The recognition of polyautoimmunity seems relevant for both prognosis and treatment decision. 4. For example, patients with both Systemic Lupus Erythematosus and APS follow a more severe disease course [5]. In contrary in other autoimmune diseases polyautoimmunity seems to have no influence or even a better prognosis [6,7]. For example, myasthenia gravis associated with autoimmune thyroid diseases displayed a milder clinical manifestation and disease course [6]. HLA polymorphisms and common triggering environmental factors such as viral infections and molecular mimicry in predisposed subjects are thought to constitute a multifactorial etiopathogenesis, called the autoimmune tautology [2]. An association between polymorphisms in HLA-DRB1 and -DQA1 alleles (DRB1 * 04, DRB1 * 07, DRB1 * 1302, DQA1 * 0102, DQA1 * 0201, DQA1 * 0301, DQB1 * 0302 and DQB1 * 0604) with anti-cardiolipin -AAbs has been demonstrated in APS [8]. HLA DQA1 and DQB1 polymorphisms (HLA-DQA1 * 0201, DQA1 * 0301, DQB1 * 0201) are involved in the susceptibility for AITD [9]. Finally, a prominent DQB1 * 06:09 association was present in patients with autoimmune origin of POTS [10]. In our patient the HLA phenotype could not be established due to cost restrictions imposed by the health insurance, however the literature suggests that some overlapping HLA polymorphisms may exist between these diseases.

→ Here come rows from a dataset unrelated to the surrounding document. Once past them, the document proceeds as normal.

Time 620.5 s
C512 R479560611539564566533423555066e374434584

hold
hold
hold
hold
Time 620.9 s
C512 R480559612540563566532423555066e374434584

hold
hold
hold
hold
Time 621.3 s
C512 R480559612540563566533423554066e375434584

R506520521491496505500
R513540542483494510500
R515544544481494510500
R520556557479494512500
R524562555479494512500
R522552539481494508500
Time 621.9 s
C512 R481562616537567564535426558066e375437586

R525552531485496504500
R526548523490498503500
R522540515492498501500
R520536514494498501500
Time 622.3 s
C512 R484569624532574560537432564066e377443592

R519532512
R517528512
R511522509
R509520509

In our case, symptoms of POTS preceded the first manifestation of APS with a pulmonary embolism by about three years and the manifestation of HT by five years. The autonomic symptoms improved markedly with symptomatic treatment with midodrine and fludrocortisone as well as supportive lifestyle modifications, allowing the patient to follow a normal life again. The oral treatment of the APS was switched to a subcutaneous application due to subtherapeutic plasma anti-Xa levels probably as a result of reduced drug absorption due to gastroparesis. The diagnosis of HT followed a routine thyroid-stimulating hormone test and sonography and was not triggered by any new clinical symptoms suggesting a thyroid disease. Interestingly, currently the patient regained an euthyroid state without specific therapeutic intervention and remains clinically stable. Annual autoantibody as well as hormonal laboratory is recommended.

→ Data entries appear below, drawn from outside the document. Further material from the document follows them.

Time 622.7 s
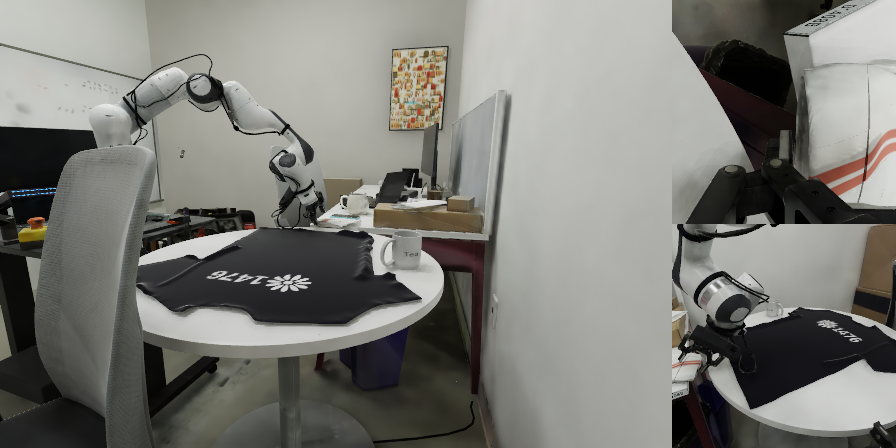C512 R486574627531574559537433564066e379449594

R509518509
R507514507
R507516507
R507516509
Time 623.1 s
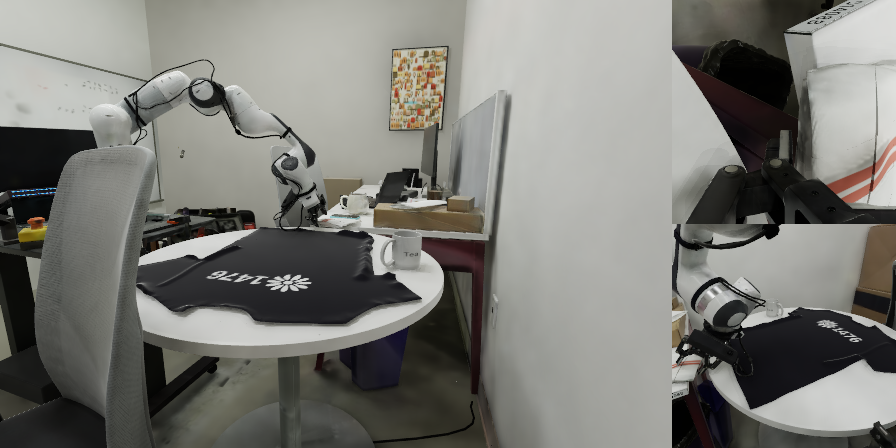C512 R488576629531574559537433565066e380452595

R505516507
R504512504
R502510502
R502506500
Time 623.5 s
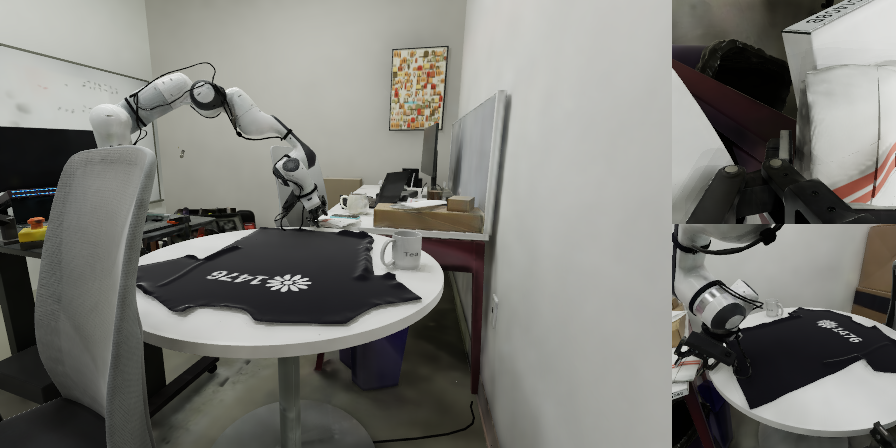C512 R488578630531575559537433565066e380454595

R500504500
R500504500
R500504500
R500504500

Larger studies are needed to understand a possible common etiopathogenesis, HLA-associations, prognosis and the best tailored treatment options.

4. Conclusions

In summary, the coexistence of autoimmune POTS, APS and AITD could be a novel cluster pattern of polyautoimmunity. Considering to screen for the respective autoimmune conditions early on and regularly, could help uncover subclinical disease, trigger preemptive therapy and prevent potentially life-threatening complications.